What is ‘Rule 50’ and why did IOC keep it for the Tokyo Games?
I missed this with all of the news last week — maybe you did, too — but the International Olympics Committee voted to keep enforcing Rule 50, which “protects the neutrality of the sport.” Rule 50 limits demonstrations from athletes and says, “No kind of demonstration or political, religious or racial propaganda is permitted in any Olympic sites, venues or other areas.” Violators could be sanctioned.
Interestingly, CNN reports, “The United States Olympic & Paralympic Committee announced that Team USA athletes would be permitted to hold up a fist, kneel, and wear garments promoting racial and social justice while taking part in all future US Olympic & Paralympic Trials events.”

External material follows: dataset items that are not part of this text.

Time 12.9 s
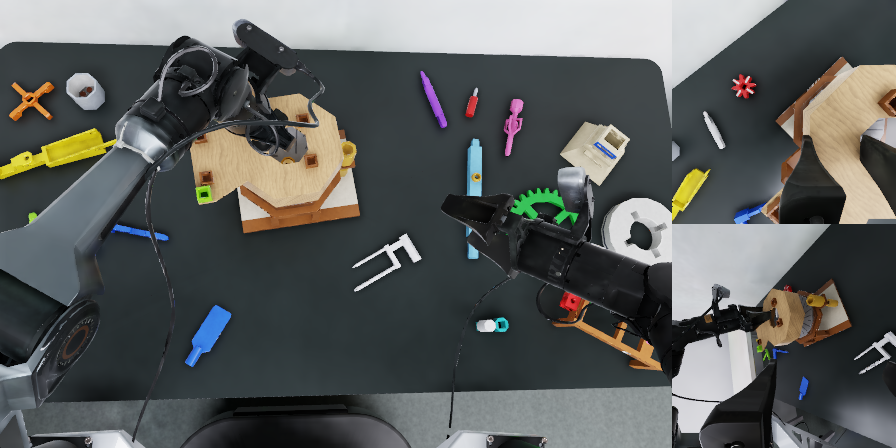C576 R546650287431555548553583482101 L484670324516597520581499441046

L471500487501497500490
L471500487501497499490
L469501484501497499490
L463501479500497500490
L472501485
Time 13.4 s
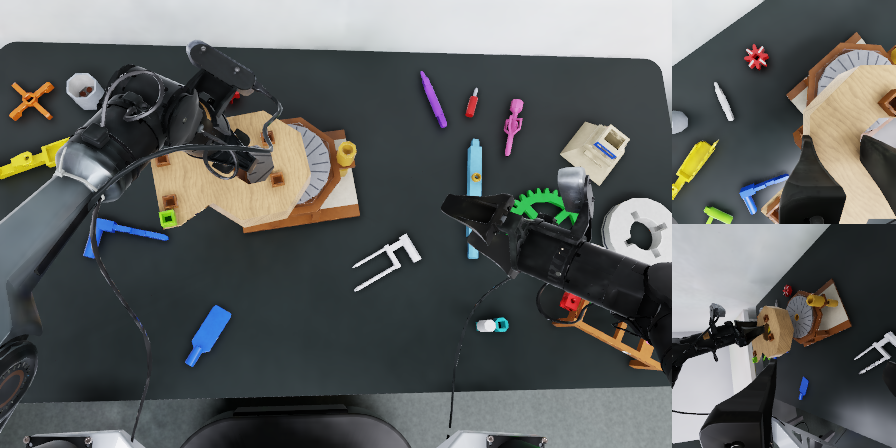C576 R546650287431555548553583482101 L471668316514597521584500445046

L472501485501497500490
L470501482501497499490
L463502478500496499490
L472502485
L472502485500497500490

The IOC did agree to some changes in the opening ceremony for the Tokyo Games. The agreement promises to:
Highlight the importance of solidarity, unity and non-discrimination at the opening and closing ceremonies.
Adapt the Olympic Oath to include messaging on inclusion and non-discrimination.
Below is the proposal for changes to the Olympic Oath (which was approved by the IOC executive board):
“In the name of the athletes”, “In the name of all judges” or “In the name of all the coaches and officials”.
“We promise to take part in these Olympic Games, respecting and abiding by the rules and in the spirit of fair play, inclusion and equality. Together we stand in solidarity and commit ourselves to sport without doping, without cheating, without any form of discrimination. We do this for the honour of our teams, in respect for the Fundamental Principles of Olympism, and to make the world a better place through sport.”
Inside police training to handle mental health calls
I point you to the work of Whitney Bryen at Oklahoma Watch, who attended a training seminar for police officers to help them learn to deal with calls involving a person who might have a mental illness. About half of the 32 officers who attended the training did so voluntarily and learned about “symptoms and treatment of common psychiatric disorders, substance abuse, suicide, children’s mental health and self-care for police.”
The story is pinned to what Oklahoma Watch discovered through its reporting:
The risk of being killed by police is greater for individuals with untreated mental illness, according to the Treatment Advocacy Center. A national report found that Oklahoma City and Tulsa are among the deadliest cities in the nation for police killings.
A 2020 Oklahoma Watch investigation found that law enforcement are responding to more mental health crises than ever. In March, Oklahoma City Police responded to 2,024 mental health calls — the highest total on record. But few officers have received the specialized training that prepares them for those emergencies.
The training was developed in the 1980s at the University of Memphis and is considered a national model for crisis response. The course was brought to this state in 2002 by Oklahoma City police following an increase in the agency’s mental health calls.
Bryen’s work reminds us of the value of understanding the challenges that police face even as we report about situations that turn tragic because of an overreaction.